ESPN FC: Did you have opportunities to go to Europe?

Sanchez: Yes. There was interest from Europe from Spanish and English teams.

ESPN FC: Which ones?

Sanchez: Right now, I wouldn't like to say because the time has gone and people could think that it is made up. But I did have the opportunity to become the first Mexican goalkeeper in Europe and honestly I didn't accept for personal reasons.

ESPN FC: How close were you to signing?

Sanchez: Very close, both in England and Spain.

ESPN FC: What do you think of the next generation of Mexican goalkeepers -- Rodolfo Cota, Gibran Lajud, Raul Gudino, Hugo Gonzalez?

Sanchez: It's positive. I wouldn't put Cota in the conversation because he's 30 and he's not so young, although he could reach the next World Cup at the top of his career.

Lajud has really strongly caught my attention because he's a guy that was a starter in the national team under-20s, under-23s and arrived at Xolos to be understudy to Federico Vilar, who was doing well. Lajud has owned the starting spot and today he's the goalkeeper who has let in least goals in the Mexican league.

Hugo Gonzalez seems to have the ability to strengthen and fight for a spot in the national team, but for that to happen he has to win back his starting place with Monterrey. I like him a lot and he's someone who came out of the Club America youth system, so he knows what it is like to play in a big team.

Then there are others that are young and aren't starters, but who in four years could be in the next World Cup. I'd pick out Carlos Acevedo at Santos, Carlos Felipe Rodriguez, who was the starter at Morelia and suddenly disappeared.

ESPN FC: Are you worried about perceived lack of opportunities for Mexican goalkeepers in Liga MX?
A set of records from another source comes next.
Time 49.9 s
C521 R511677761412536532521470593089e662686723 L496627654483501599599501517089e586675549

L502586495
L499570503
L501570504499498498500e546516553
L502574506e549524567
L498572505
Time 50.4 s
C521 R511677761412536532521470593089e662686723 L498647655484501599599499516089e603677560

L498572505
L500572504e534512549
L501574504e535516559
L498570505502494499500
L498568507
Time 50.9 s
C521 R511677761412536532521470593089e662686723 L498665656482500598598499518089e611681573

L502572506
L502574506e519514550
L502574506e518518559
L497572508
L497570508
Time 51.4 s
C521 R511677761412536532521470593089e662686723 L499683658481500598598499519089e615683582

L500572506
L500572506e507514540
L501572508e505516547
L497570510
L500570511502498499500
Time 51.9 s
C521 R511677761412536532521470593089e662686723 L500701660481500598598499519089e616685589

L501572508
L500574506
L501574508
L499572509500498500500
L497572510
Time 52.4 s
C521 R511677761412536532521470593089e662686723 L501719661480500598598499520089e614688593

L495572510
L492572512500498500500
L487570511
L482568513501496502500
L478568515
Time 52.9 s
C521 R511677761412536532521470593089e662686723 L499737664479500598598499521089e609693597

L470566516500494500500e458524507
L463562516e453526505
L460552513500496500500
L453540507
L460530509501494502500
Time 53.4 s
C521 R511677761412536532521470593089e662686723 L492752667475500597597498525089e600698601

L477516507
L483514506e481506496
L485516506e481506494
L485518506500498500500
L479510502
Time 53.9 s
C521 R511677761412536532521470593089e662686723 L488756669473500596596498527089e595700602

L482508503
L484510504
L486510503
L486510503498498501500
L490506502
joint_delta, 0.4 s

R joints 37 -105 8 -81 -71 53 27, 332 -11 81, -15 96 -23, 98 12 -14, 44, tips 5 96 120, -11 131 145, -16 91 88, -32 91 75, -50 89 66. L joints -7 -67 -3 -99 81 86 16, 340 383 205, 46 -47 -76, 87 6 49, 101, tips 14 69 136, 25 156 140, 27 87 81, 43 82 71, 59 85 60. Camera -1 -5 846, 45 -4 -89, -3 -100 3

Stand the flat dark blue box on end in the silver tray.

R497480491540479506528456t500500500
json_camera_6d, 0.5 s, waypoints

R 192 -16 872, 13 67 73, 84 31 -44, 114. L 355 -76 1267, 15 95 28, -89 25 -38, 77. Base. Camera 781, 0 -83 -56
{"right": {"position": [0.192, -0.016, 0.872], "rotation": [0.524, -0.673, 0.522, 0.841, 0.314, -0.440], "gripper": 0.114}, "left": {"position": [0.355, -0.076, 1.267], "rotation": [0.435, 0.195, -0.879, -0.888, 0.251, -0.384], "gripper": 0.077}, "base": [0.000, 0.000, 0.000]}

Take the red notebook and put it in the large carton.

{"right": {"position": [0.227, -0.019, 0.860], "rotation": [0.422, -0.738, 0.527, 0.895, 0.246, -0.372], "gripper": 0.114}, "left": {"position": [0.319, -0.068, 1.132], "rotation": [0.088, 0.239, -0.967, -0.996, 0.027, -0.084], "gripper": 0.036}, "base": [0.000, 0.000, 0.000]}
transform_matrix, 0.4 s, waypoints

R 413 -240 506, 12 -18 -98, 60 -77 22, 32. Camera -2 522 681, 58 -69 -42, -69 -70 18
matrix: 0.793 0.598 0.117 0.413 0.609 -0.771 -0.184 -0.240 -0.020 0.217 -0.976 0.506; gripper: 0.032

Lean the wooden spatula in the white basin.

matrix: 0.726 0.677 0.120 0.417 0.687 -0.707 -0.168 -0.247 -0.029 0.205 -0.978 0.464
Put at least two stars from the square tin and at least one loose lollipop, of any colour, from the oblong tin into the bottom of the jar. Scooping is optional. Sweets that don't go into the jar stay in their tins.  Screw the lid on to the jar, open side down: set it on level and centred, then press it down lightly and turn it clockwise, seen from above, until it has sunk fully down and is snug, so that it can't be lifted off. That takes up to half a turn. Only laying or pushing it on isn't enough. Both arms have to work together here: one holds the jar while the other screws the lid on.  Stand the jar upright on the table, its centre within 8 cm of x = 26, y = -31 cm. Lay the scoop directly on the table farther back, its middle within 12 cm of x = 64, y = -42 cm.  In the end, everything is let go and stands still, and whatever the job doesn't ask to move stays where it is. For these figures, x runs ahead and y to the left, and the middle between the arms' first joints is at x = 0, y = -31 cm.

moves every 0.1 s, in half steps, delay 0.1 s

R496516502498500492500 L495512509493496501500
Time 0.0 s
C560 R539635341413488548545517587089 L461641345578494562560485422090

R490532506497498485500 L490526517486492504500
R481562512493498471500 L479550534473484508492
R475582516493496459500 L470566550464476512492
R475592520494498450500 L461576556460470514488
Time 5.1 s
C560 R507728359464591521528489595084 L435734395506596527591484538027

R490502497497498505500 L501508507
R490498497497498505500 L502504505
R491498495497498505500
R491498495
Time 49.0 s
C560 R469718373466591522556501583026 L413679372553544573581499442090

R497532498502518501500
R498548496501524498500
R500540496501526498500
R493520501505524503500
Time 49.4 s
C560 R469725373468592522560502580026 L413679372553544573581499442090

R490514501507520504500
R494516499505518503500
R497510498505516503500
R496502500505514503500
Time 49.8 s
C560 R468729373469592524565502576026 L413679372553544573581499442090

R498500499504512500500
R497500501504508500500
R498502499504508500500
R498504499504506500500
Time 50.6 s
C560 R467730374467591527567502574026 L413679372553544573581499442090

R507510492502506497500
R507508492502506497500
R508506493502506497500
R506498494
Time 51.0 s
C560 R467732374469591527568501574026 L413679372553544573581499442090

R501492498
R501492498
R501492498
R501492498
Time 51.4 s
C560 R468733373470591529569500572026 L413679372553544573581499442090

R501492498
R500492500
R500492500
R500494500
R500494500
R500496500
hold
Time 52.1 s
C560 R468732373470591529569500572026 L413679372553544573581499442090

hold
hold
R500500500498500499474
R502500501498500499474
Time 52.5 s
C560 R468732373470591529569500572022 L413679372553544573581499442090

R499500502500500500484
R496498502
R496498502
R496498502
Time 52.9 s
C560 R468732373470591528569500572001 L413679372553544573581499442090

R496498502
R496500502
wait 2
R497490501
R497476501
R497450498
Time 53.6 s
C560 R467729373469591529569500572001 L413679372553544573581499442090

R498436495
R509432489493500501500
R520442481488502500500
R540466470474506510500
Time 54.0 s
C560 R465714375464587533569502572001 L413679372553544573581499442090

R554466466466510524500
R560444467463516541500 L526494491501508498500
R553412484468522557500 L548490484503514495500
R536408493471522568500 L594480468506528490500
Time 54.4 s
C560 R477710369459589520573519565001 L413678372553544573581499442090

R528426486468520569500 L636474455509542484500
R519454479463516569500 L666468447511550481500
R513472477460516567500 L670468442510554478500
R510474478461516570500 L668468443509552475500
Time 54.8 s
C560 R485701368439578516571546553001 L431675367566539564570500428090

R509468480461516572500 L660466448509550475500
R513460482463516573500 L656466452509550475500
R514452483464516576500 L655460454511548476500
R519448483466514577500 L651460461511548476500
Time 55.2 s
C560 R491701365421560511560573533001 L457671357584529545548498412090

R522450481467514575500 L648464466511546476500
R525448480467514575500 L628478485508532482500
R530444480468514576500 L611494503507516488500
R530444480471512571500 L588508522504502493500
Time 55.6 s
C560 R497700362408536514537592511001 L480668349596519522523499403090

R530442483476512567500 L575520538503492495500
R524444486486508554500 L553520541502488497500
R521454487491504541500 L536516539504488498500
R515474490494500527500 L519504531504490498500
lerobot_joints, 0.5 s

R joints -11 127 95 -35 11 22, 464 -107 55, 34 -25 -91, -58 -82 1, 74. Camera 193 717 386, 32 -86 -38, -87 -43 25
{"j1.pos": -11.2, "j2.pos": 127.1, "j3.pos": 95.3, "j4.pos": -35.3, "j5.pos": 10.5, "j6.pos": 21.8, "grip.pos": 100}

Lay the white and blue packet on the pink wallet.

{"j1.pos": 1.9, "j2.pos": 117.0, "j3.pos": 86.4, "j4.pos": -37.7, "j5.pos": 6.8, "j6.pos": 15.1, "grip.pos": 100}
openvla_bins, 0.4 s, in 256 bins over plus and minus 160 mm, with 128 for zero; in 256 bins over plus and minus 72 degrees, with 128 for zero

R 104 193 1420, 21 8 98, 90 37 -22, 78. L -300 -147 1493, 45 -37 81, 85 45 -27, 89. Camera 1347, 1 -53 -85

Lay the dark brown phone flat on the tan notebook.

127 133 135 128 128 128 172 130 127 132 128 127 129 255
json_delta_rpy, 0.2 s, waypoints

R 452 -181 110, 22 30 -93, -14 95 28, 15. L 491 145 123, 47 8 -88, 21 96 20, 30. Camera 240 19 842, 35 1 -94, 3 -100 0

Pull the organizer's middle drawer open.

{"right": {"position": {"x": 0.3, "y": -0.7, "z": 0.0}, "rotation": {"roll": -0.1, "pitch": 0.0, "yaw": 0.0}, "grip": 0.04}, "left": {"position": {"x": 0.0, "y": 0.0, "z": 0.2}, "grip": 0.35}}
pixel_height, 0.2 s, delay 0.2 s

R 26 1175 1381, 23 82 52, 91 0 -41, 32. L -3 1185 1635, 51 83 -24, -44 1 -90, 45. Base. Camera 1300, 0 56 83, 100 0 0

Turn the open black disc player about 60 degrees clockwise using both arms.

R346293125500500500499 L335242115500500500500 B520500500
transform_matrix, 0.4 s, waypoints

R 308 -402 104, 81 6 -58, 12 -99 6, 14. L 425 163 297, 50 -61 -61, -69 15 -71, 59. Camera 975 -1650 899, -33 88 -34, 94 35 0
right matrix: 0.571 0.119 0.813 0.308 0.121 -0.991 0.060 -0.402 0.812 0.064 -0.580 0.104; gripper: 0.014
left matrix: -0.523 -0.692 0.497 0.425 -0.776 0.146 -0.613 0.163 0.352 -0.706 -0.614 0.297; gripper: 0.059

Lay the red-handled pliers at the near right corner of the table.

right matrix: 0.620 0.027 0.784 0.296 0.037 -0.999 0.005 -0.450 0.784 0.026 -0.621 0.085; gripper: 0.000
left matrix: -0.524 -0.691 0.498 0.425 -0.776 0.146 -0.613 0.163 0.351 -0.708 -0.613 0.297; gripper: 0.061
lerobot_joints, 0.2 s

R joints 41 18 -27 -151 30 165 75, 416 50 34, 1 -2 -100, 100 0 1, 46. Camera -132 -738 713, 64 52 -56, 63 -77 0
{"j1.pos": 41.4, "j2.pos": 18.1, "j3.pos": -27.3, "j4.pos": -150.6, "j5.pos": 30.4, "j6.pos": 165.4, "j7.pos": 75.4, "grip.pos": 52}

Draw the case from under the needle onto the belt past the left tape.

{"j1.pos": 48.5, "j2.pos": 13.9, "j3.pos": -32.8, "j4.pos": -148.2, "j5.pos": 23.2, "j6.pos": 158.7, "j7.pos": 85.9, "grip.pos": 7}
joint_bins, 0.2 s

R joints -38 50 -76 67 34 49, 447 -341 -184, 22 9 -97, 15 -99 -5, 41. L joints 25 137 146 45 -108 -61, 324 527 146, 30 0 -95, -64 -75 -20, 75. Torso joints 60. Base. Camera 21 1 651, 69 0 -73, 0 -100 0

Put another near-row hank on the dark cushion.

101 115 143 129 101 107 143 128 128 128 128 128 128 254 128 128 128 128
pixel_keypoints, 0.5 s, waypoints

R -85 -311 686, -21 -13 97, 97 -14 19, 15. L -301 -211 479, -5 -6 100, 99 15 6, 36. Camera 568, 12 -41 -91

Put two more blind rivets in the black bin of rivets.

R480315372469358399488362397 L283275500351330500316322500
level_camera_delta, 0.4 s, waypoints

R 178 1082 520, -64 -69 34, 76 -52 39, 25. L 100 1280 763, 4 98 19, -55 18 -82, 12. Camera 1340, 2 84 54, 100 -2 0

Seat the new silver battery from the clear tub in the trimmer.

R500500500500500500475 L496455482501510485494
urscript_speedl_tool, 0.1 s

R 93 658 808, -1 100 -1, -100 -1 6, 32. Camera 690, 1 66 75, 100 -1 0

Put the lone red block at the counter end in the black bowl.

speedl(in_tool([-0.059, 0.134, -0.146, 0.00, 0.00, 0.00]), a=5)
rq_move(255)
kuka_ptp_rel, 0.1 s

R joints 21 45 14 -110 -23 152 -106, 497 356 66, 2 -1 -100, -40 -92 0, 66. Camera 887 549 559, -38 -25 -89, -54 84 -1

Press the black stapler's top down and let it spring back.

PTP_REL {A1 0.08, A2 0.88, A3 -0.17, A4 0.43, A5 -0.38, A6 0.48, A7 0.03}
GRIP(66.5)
Sanchez: It worries me a lot. Mexico never used to bring in goalkeepers, and if you analyze it, there are a lot of Mexican teams that have foreign starters. I feel that it's clipped the wings of goalkeepers that could've found a place and improved not to be considered for only the national team, but also for European football.

ESPN FC: Is the current Mexican national team generation the best ever?

Sanchez: I think that this is a very important generation, which has the advantage that many of them were world champions at under-17 level and some were Olympic champions. Others are in European teams and have had the opportunity to play in different countries and that makes them stronger.

It's when the World Cup is over that we'll really be able to determine whether it has been the best generation, but in terms of possibilities, development and experience, I think they have the advantage.

ESPN FC: How do you rate Osorio's time in charge of El Tri?

Sanchez: For me it has been very good and I'll tell you why. It is very simple: he has qualified for the World Cup strolling and with calm. It's true he has had two hurtful defeats -- the 7-0 against Chile in Santa Clara and that game against Germany in the Confederations Cup -- but it appears that he's a coach who has learned from his errors in running the national team and I think his project is now more solid.

He's not wedded to chasing games, he's looking to play with two holding midfielders, he's more measured and at the beginning he went a bit wild. I think that he's given the national team an important identity because he has created a positive synergy in positions. The fact that he plays one striker and then another in the next game has created internal competition.

ESPN FC: It seems that the requirements of the modern goalkeeper are changing rapidly with the emphasis on keepers being good with their feet. Would you agree with that?

Sanchez: Yes. It's clear that with tactical schemes today that being good with your feet is an advantage. But I'll tell you something else: it's important to be modern, but the most important thing is that the goalkeeper stops the ball going in.